The purpose of the “Shooter Spotlight” is to help shooters get to know their fellow competitors a little bit better. We cover a wide range of shooters from “Marksman to Master.” This is the 28th interview in the series.
Where do you call home?
My family escaped from Brooklyn when I was just a tad. I now reside at Casa Sinverguenza, Oakdale, Connecticut.
How long have you been shooting?
I started competitive shooting under Coach George Gregory at New London High School in 1961 so I am coming up on the half century mark.
How did you get involved in shooting competitively?
My father, Abe, and my Scoutmaster, Bill Smith, took me out for the first time.
What is a little known fact about yourself that your fellow competitors might not know?
I had a pilot’s license before I had a driver’s license.
What do you consider your finest shooting achievement.
I think that my career as a coach is that which I am most proud. I have run Boy Scout ranges, started the Quaker Hill Junior Rifle Club and three high school teams, am an instructor in the CMP/US Army Squad Designated Marksman progam and have instituted a state-wide training project for the Connecticut Wing of the Civil Air Patrol.
What is your favorite pre-match meal?
If I am shooting service rifle, a Moon Pie and a Doctor Pepper gets you primed to enter the pits at 06-dark. Smallbore requires a more delicate feeding program, perhaps a real onion roll with a schmear of Philadelphia.
What is your favorite post match drink?
A well iced Coke or iced tea with lemon is preferred.
Do you have a favorite shooting range?
My ideal range is described in one of the verses of the Western anthem, Home on the Range:
“Where the air is so pure. the zephyrs so free
The breezes so balmy and light,
That I would not exchange my home on the range
For all of the cities so bright.”
On the other hand, the ideal is just an idea, so to paraphrase a Western humorist, Will Rogers, I never met a range I didn’t like.
Do you have any short term and/or long term goals?
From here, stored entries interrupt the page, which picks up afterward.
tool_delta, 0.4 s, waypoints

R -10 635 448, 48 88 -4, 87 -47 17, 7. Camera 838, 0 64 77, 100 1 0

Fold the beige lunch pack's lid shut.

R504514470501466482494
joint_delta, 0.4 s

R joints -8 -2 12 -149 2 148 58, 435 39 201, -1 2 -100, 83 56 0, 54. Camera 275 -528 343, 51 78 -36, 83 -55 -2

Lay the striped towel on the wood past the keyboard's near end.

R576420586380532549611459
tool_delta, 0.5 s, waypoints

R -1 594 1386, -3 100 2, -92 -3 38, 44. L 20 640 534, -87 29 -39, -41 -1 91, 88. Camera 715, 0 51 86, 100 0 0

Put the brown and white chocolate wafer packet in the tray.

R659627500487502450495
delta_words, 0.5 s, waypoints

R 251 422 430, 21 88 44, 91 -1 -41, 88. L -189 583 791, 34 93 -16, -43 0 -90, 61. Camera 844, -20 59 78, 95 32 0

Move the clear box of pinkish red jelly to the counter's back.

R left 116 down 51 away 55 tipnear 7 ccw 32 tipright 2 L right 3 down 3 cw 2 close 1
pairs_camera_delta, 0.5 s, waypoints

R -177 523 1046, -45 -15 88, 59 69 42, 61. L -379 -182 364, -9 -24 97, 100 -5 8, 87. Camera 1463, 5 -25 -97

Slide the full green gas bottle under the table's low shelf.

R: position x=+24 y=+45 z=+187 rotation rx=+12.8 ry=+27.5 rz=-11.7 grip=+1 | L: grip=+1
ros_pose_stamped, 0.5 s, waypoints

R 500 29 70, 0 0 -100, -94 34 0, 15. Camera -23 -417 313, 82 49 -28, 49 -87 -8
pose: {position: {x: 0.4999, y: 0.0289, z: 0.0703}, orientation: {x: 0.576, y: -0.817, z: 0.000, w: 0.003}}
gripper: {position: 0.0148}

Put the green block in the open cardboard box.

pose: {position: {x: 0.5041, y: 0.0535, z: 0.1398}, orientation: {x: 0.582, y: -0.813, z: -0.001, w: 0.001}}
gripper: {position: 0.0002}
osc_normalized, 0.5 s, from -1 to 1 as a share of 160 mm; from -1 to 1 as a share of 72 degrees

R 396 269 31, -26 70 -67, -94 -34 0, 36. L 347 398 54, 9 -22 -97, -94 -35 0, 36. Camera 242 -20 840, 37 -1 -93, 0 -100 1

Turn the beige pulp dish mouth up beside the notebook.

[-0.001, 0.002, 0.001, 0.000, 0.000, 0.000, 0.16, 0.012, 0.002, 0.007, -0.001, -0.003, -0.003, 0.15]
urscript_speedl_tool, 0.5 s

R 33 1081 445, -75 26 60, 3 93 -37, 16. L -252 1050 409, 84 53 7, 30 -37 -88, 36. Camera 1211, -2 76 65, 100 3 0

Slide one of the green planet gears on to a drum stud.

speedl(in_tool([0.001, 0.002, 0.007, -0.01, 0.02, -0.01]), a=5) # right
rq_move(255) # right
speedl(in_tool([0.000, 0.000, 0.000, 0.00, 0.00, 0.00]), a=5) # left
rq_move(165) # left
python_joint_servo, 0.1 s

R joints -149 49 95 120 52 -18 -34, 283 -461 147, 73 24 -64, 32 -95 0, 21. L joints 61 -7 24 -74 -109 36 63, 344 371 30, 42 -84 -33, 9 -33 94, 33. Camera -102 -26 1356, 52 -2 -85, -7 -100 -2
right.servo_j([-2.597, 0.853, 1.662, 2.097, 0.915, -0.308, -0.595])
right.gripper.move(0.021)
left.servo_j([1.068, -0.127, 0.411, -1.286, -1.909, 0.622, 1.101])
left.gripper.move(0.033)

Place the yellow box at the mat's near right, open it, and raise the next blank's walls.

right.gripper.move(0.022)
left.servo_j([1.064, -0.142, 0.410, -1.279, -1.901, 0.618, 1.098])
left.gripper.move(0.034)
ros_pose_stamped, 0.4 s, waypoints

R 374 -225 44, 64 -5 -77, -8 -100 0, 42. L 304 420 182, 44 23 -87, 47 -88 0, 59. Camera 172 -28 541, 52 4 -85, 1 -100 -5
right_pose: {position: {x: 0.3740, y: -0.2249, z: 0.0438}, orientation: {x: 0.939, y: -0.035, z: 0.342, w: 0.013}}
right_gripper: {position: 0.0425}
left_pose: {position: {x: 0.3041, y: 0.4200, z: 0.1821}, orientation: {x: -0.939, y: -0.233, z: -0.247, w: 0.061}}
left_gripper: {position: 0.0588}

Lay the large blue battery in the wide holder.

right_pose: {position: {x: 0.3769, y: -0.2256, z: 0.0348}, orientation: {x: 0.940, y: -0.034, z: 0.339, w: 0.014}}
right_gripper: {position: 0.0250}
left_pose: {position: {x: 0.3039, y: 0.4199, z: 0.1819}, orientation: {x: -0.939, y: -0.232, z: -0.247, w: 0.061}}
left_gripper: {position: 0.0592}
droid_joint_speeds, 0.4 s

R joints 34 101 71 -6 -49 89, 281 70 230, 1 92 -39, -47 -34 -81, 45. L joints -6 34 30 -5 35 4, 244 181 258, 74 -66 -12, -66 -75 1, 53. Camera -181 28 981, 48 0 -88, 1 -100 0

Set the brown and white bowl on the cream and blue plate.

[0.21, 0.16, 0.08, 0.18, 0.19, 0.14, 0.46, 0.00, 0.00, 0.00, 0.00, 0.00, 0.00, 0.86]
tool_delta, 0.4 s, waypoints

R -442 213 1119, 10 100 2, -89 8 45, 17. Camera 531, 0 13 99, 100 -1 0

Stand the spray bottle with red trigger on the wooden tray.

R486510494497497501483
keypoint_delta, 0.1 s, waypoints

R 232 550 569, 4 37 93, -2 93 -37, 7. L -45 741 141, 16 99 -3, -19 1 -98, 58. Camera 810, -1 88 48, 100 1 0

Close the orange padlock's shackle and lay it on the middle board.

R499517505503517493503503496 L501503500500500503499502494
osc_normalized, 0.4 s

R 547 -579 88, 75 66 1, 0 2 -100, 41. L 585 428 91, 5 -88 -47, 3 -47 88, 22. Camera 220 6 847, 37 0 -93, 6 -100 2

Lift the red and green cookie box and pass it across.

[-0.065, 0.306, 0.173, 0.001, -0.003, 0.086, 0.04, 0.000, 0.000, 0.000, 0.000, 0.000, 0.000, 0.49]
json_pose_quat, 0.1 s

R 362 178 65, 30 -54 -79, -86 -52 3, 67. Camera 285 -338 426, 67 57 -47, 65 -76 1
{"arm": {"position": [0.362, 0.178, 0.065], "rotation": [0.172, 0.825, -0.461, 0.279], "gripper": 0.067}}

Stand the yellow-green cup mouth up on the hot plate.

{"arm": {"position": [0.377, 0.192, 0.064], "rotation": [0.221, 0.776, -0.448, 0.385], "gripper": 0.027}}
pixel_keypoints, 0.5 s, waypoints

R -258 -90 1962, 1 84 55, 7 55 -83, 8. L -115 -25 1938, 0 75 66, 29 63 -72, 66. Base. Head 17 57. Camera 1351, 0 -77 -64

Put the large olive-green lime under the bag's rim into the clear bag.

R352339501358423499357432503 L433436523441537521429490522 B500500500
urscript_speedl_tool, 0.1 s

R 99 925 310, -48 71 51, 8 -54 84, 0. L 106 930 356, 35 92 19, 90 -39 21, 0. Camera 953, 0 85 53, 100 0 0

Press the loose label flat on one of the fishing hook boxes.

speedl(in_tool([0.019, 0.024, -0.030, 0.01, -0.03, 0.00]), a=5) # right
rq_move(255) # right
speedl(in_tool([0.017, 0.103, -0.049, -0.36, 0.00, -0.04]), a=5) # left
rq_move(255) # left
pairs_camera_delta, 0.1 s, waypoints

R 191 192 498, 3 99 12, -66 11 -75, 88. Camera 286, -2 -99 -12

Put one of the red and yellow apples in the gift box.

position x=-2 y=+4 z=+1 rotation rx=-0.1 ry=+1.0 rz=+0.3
My long term goal is to keep shooting competitively. For the short term, I would like to get back my offhand position which I lost after a series of spinal operations and a long lay-off.
What shooting skill are currently focusing your energy on?
My primary interest is improving my prone iron sight scores.
Thanks Steve for sharing a little bit about yourself with the pronematch.com community!